Статья посвящена концепции «конца истории» видного современного политолога и философа Фрэнсиса Фукуямы. В работе используются нарратологические понятия, концепции и методы. Предметом наррато-логического анализа становится модель всемирно-исторического процесса, выстраиваемая Фукуямой. Главные аспекты проводимого исследования - структура сюжета и лежащий в ее основе конфликт. Результаты изучения показывают противоречие между понятием «конец истории» и фактической незавершенностью исторического процесса. Выводы экстраполируются на другие философско-исторические концепции, содержащие идею «конца истории».
Ключевые слова и фразы: Фукуяма; Гегель; Тодоров; конец истории; конфликт; сюжет; философия истории.
Маслов Евгений Сергеевич, к. филос. н., доцент
Казанский (Приволжский) федеральный университет eumas@rambler. т
Нарратологический подход к концепции «конца истории» Ф. Фукуямы
Актуальность настоящего исследования обусловлена тем, что финалистские модели истории в целом и концепция «конца истории» Фрэнсиса Фукуямы в частности остаются весьма влиятельными среди современных
моделей осмысления прошлого и будущего человечества. Расширение методологии исследования таких теорий способно оказать современному человеку ценную услугу в понимании собственного положения в истории и открывающихся перспектив. Особенно интересно выявить скрытые, неявные, но воздействующие на сознание аспекты моделей осмысления всемирной истории. Научная новизна статьи заключается в том, что ключевые положения концепции Ф. Фукуямы анализируются здесь в свете нарратологических проблем, концепций и категорий. Результатом такого анализа становится создание и обоснование нарратологической модели ключевой коллизии, лежащей в основании концепции «конца истории» Ф. Фукуямы.

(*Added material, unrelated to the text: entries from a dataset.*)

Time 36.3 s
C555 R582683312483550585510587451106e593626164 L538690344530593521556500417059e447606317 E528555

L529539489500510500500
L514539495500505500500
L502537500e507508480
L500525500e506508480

Сам Фукуяма понимает необходимость пояснить, каким образом можно говорить о конце истории, если она де-факто продолжается, и пишет следующее: «...то, что по моему предположению подошло к концу, это не последовательность событий, даже событий серьёзных и великих, а История с большой буквы - то есть история, понимаемая как единый, логически последовательный эволюционный процесс, рассматриваемый с учетом опыта всех времен и народов» [14, с. 8]. Целью данной статьи является объяснить противоречие между «оконченной» и вместе с тем «неоконченной» историей в концепции Фукуямы, охарактеризовать, что этот философ понимает под «Историей» с большой буквой, которой, по его мнению, наступил «конец». Для достижения этой цели в настоящей статье применяется теоретический аппарат нарратологии и философии нар-ратива. Применение данного теоретического инструментария к историческим и философско-историческим произведениям опирается на уже довольно солидную традицию, связанную с «лингвистическим поворотом» в философии истории [7; 9; 13; 16].
Идея «конца истории», впервые высказанная Фукуямой в 1989 году, заключается в том, что соперничество идеологий в современном мире завершилось победой либеральной демократии. Её основные соперники -наследственная монархия, фашизм и коммунизм - один за другим теряли своё влияние на протяжении последних десятилетий [14, с. 7]. Серьезной борьбы идеологий больше нет и - по мнению американского философа - не будет. Либеральная демократия, по утверждению Фукуямы, предстаёт как форма правления, лишенная принципиальных дефектов (те, что есть, вызваны неполнотой реализации её принципов). Она является оптимальной для удовлетворения потребностей человека, в том числе потребности в признании, которой Фукуяма уделяет особое внимание [Там же, с. 14-21]. Либеральной демократии, по мнению философа, не грозит разрушение в результате внутренних противоречий [Там же, с. 7-8].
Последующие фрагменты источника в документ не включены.